Escortés par la police, les anciens combattants du conflit serbo-croate de 1991-95 qui s'étaient rassemblés jeudi sur une place faisant face au siège du gouvernement, ont quitté sans incident l'église où ils s'étaient réfugiés peu après lorsque les forces spéciales de police sont intervenues pour les disperser, tout rassemblement étant interdit à proximité du siège du gouvernement après 22H00 (20H00 GMT).

 

Nous avons décidé d'accepter la proposition du Premier ministre Zoran Milanovic et de le rencontrer lundi, a déclaré à la presse Djuro Glogoski président d'une association d'anciens combattants.

 

Ce groupe réclame depuis octobre la démission du ministre des Anciens combattants, Predrag Matic et exigeait d'être reçu par le Premier ministre. Ils affirment que leurs droits sont menacés et veulent le vote d'une loi qui les protégerait.

 

M. Milanovic a déclaré à la presse en début d'après-midi être prêt à les rencontrer lundi et a assuré que son gouvernement n'avait aucune intention de toucher aux droits des anciens combattants.Il a accusé l'opposition conservatrice (HDZ) de manipuler les manifestants à l'approche d'élections législatives attendues pour la fin de l'année.

 

Dans la journée, un groupe de 200 autres manifestants a afflué à proximité du quartier abritant le siège gouvernement, mais la police les a tenus à l'écart.

 

Je compatis avec les anciens combattants, avec tous ceux qui ont des difficultés, mais je n'aime pas la manipulation.

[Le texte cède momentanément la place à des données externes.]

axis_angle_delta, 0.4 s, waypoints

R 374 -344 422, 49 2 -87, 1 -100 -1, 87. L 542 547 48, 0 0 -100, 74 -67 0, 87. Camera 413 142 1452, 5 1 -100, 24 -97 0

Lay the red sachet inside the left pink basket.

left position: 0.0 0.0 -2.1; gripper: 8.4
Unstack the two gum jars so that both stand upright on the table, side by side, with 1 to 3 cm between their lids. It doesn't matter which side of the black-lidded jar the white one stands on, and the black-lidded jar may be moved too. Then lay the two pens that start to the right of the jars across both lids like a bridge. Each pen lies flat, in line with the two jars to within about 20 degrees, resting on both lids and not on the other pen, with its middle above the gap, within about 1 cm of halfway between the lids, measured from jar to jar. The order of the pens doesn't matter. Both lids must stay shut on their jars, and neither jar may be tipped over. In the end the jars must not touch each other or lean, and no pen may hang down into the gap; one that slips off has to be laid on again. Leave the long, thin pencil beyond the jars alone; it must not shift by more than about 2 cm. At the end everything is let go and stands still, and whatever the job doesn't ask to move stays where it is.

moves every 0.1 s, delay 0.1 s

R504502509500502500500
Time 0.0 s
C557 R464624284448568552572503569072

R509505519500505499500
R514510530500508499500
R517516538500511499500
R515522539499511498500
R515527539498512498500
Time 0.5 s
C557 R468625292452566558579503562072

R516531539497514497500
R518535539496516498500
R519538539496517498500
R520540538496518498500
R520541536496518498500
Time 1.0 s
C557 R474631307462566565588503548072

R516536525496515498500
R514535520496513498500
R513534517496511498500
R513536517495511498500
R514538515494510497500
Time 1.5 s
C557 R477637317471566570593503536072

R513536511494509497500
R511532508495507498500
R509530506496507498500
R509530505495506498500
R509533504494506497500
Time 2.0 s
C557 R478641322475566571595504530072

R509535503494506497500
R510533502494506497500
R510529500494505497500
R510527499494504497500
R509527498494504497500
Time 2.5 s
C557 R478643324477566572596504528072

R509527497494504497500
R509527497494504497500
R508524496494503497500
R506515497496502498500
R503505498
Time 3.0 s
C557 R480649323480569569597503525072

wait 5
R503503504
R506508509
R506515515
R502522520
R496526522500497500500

Les menaces et le chantage ne passeront pas, a déclaré M. Milanovic.

 

Il a accusé le chef du HDZ, Tomislav Karamarko, et la présidente Kolinda Grabar Kitarovic, issue du HDZ, d'être derrière ces protestations.

 

C'est la première fois que nous avons une formation qui veut prendre le pouvoir en essayant de faire peur à la population, a dénoncé M. Milanovic.

 

Mme Kitarovic avait appelé pour sa part les manifestants et le gouvernement à faire preuve de dignité et à ouvrir un dialogue.

 

En Croatie, pays de 4,2 millions d'habitants, il y a environ 500.000 anciens combattants.

 

Des élections législatives devraient avoir lieu en fin d'année, sur fond de très forte impopularité du gouvernement de M. Milanovic en raison d'une grave crise économique qui frappe depuis six ans la Croatie,

le tout dernier membre en date de l'Union européenne.

 

La proclamation de l'indépendance de cette ex-république yougoslave en 1991 avait été suivie d'un conflit de quatre ans avec les sécessionnistes serbes de Croatie, soutenus par l'armée fédérale yougoslave et le régime au pouvoir à Belgrade, qui s'opposaient à cette indépendance.

 

 

Source : romandie.com, le 29 mai 2015.